A verifiable delay function, or VDF, has three properties that have to hold at once. It is sequential: computing the output requires a set number of steps that must run one after another, and throwing more processor cores at it does not help. It is efficiently verifiable: once someone produces the output and a short proof, everyone else can confirm it almost instantly. And it is unique: for a given input there is one valid output, so a prover cannot shop around for a convenient answer.
The combination is what makes it useful. Plenty of things are slow to compute. The rare and valuable part is being slow in a way that cannot be parallelized away, while staying cheap to check. That is the gap a VDF fills.
Why "you cannot parallelize it" is the whole point
A normal proof of work, like the kind behind mining, is slow but embarrassingly parallel. If you want it done faster, buy more machines and split the search. That is fine for its purpose, but it means wall-clock time depends on how much hardware you can afford. A VDF removes that lever. The computation is inherently serial, so the elapsed time is roughly the same for a hobbyist and for a data center. Time becomes a thing you can actually rely on rather than a thing you can buy your way past.

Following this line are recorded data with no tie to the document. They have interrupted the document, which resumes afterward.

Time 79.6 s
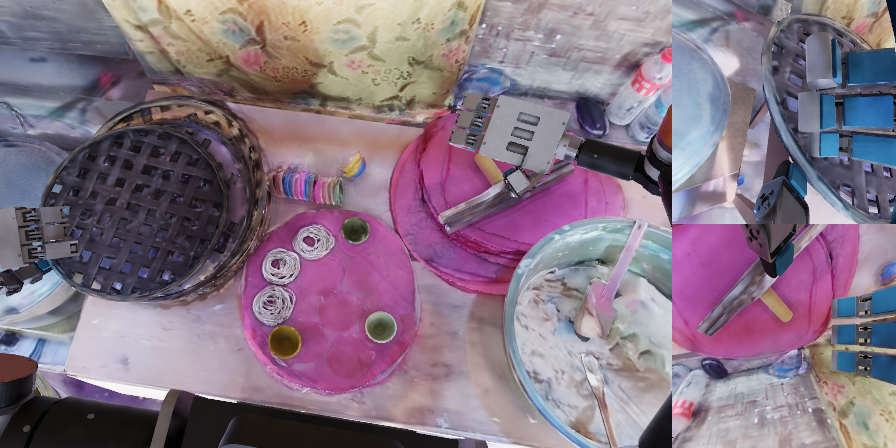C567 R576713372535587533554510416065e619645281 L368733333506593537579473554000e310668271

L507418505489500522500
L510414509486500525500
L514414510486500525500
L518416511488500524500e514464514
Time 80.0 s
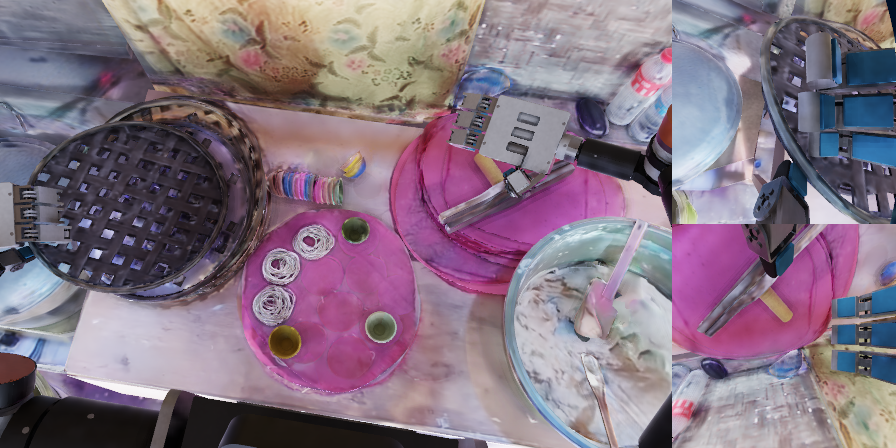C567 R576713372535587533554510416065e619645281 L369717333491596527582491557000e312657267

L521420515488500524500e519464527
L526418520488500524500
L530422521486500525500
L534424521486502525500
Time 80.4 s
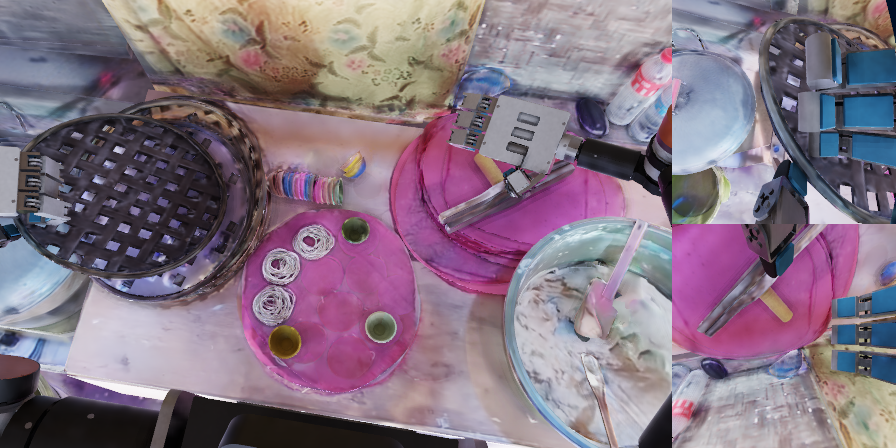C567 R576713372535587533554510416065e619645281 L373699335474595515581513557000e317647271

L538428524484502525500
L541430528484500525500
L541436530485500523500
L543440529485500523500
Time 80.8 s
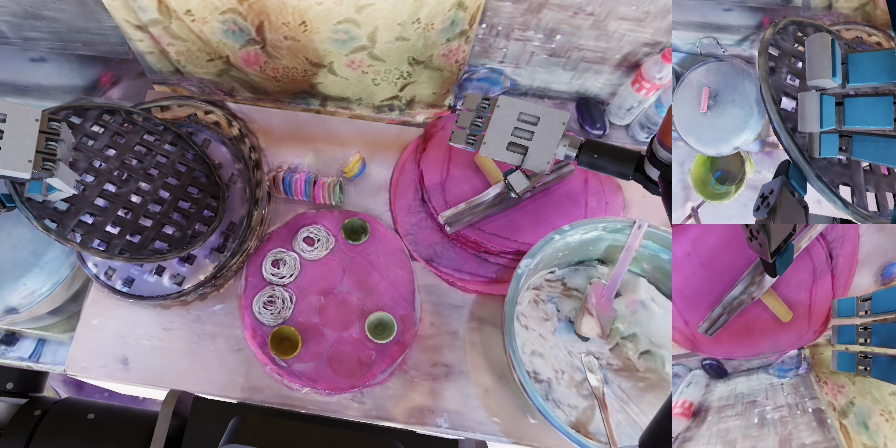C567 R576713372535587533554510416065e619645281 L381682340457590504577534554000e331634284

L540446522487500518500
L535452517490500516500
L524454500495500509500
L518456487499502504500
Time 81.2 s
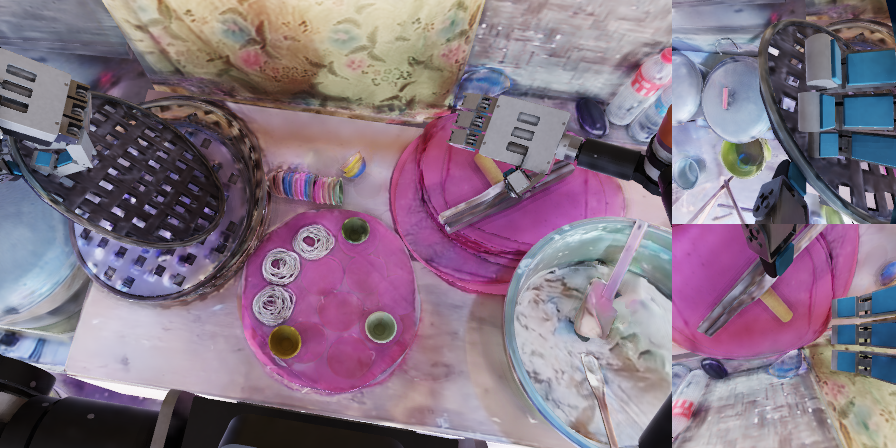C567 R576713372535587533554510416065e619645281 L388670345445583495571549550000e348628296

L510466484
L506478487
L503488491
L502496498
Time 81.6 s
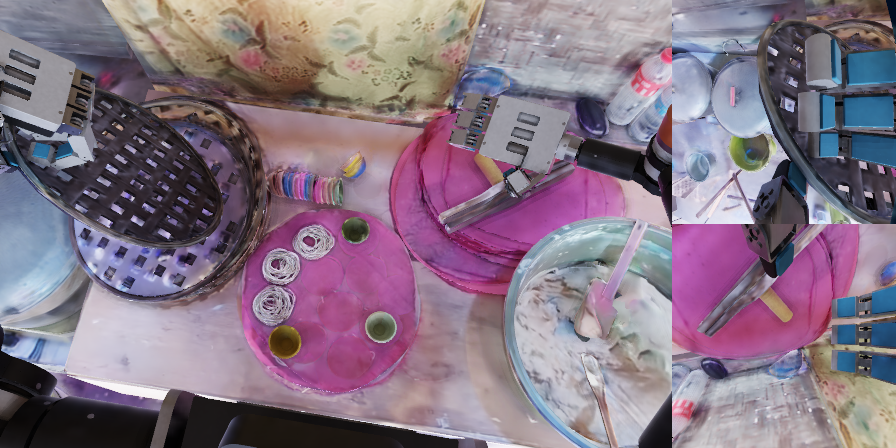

Proof of work measures total effort and is parallelizable. A VDF measures elapsed sequential time and is not. One answers "how much work was burned." The other answers "how much wall-clock time genuinely passed since the input was fixed."
The construction: repeated squaring
The leading VDF designs, from Wesolowski and from Pietrzak, both rest on the same hard task: repeated squaring in a group whose order is unknown. You take an input x and compute y = x^(2^T), which means squaring x, then squaring the result, and so on, T times in a row. If you do not know the group's order, there is no known shortcut. You have to perform all T squarings in sequence, and T is the dial that sets the delay.
Verification is where the cleverness lives. Redoing all T squarings to check the answer would defeat the purpose. Instead the prover supplies a compact proof, and the verifier checks it with a handful of group operations. The two main schemes differ in proof size and how the proof is generated, but both let a verifier confirm in milliseconds what took the prover minutes or hours.
The group-of-unknown-order requirement
That "unknown order" condition is load-bearing. If you know the order of the group, you can compute 2^T modulo that order first and collapse the whole chain into a single exponentiation, erasing the delay. Two settings provide groups where the order is hard to learn. One is an RSA group, where the order depends on the secret factorization of the modulus, which means a trusted setup or a special unfactored modulus is required so nobody holds the trapdoor. The other is the class group of an imaginary quadratic field, which has no known efficient way to compute its order and therefore needs no trusted setup at all. The trade-off is the same shape as elsewhere in cryptography: avoid the trusted setup, pay in implementation complexity.
What VDFs are for
Randomness nobody can bias
The headline use is unbiasable public randomness. A common way to generate a shared random value is commit-and-reveal: everyone commits to a secret, then reveals it, and the values are combined. The flaw is the last revealer, who sees everyone else's contribution before deciding whether to reveal their own, and can withhold to nudge the result. Feed the combined value through a VDF whose delay is longer than the reveal window, and the last participant cannot compute the final output in time to know whether they would like it. The ability to manipulate the result by waiting disappears. This is a cleaner guarantee than a plain random number generator can offer when multiple distrusting parties are involved.
Decentralized timekeeping and leader selection
Because a VDF certifies that real sequential time elapsed, it can act as a rough decentralized clock and feed fair leader-election or lottery schemes in distributed systems. It has been used in blockchain consensus designs that pair proof of space with proof of elapsed time, where dedicated solvers race the squaring chain to establish ordering.
VDF, VRF, and time-lock puzzles are not the same thing
These get conflated constantly. They solve different problems.
| Primitive | What it gives you |
|---|---|
| VDF | A unique output that provably took a set amount of sequential time, verifiable fast by anyone. No secret key needed to compute it. |
| VRF | A keyed pseudorandom output plus a proof of correctness. About unpredictability tied to a key holder, not about elapsed time. |
| Time-lock puzzle | A secret that can only be opened after a delay. The creator holds a trapdoor to make it; the result is not generally unique or quickly verifiable by others. |
The cleanest way to remember it: a VRF is about who and unpredictable, a time-lock puzzle is about later and secret, and a VDF is about how long and public.
The limits
A VDF assumes an attacker cannot build hardware dramatically faster than yours at the single sequential operation. The delay is measured in your slowest honest participant's speed, and a custom chip can shrink it.
The security depends on knowing the fastest possible speed for one squaring step, because the delay you get is set by the best available hardware, not the average. An adversary with a purpose-built circuit that squares faster than everyone else effectively shortens the delay for themselves. Practical deployments account for this by assuming the fastest realistic hardware and sizing T against it, which is why serious uses often run dedicated, optimized solvers rather than commodity machines. As with every primitive we cover, the value is real and the boundary is specific, and a tool is only as good as the threat model it is matched to.